The 20 years have amounted to 73,103 runs in 159 Tests, 436 ODIs, a T20 international, 261 First Class matches, 523 List A matches (domestic level of ODI matches) and 25 T20 matches. It may be impossible for even a die-hard fan to remember so many innings, but not Tendulkar. He can vividly recall each innings. He also has a photographic memory of his dismissals—he can describe it more correctly than any match report lying in newspaper archives.

It is difficult to miss the excitement and joy in his voice as Tendulkar talks about his first century. “I was unbeaten on 96 overnight and couldn’t sleep. We [Sharadashram Vidyamandir] were playing against Don Bosco and I was impatient to get to my first ever century. Another reason for my impatience was that I had invited Achrekar Sir [coach Ramakant Achrekar] to dinner at my home, but he said the day I score a century he would come. Next morning my father took me to pay obeisance at a Ganpati temple. I scored the century in the very first over. The first thing I told Sir at the change room was that he now had no way out but to come to my house.”

Tendulkar has made batting look so easy and complex at the same time. “Nothing is easy and you have to work hard for it. I’m a person who hates taking anything for granted, I want to prepare to the best of my ability,” he says. “I wanted to go out and express myself to the best of my ability, and if the pre-match preparation was good then I was in a position to go out and deliver, and that is something I focused on. There may be innings where you don’t do well, that’s fine, but as long as you’ve given 100 per cent, that is what matters to me.”

Innumerable reasons are attributed to his genius. Talent, focus, discipline, hard work, but the basic reason behind it is that he takes his cricket extremely seriously. Yet, even for someone who started leaving his imprint on the landscape of cricket far and wide at such an early age, he admits to having his moments of doubt. “In the earlier part of my career, in the second Test at Faisalabad, I scored 58. But in the previous Test I had got out early and I had actually questioned myself whether I belonged there. I felt out of place, tense, and didn’t know what was happening around. In the second Test I went out and decided that, come what may, I’m going to be there. That innings was the turning point of my life because after that I felt I do belong here,” he says.

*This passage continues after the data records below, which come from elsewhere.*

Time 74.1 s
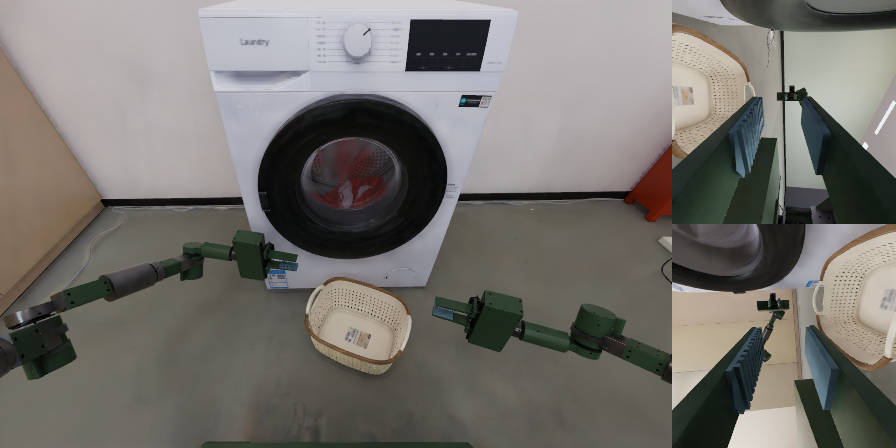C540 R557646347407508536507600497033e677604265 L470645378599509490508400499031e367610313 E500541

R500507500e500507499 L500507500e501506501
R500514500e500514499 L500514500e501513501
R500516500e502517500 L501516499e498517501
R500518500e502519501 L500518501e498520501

Interestingly, while it is his ODI exploits that come forth in one’s memory—maybe because he has played so many of them—it is the Test innings that he brings up often in discussions. Tendulkar may have dished out hi-cal, instant gratification performances in the shorter version, but it is the subtle flavours of the longer version that he prefers. “We should play more Test cricket for sure. It is obviously not a great news that we are only playing five Tests this season. Ideally, for any team to progress you need to play more Test cricket as that is where the real cricket is,” he says.

Tendulkar often speaks about how his game has evolved from the aggressive one a 16-year-old played to the vintage essays that come off his bat at 36. Brand Sachin, too, has evolved in a similar fashion.

Tendulkar being a minor, his father, Ramesh Tendulkar, had to sign his contract with the BCCI on his behalf before his debut series against Pakistan in 1989. Six years later, in 1995, at 22, he entered into a five-year contract worth around Rs 30 crore with WorldTel, which made him the richest cricketer in the world. In 2001, a Rs 100 crore deal was signed with WorldTel. In 2006 he entered into a contact with Singapore-based World Sports Group.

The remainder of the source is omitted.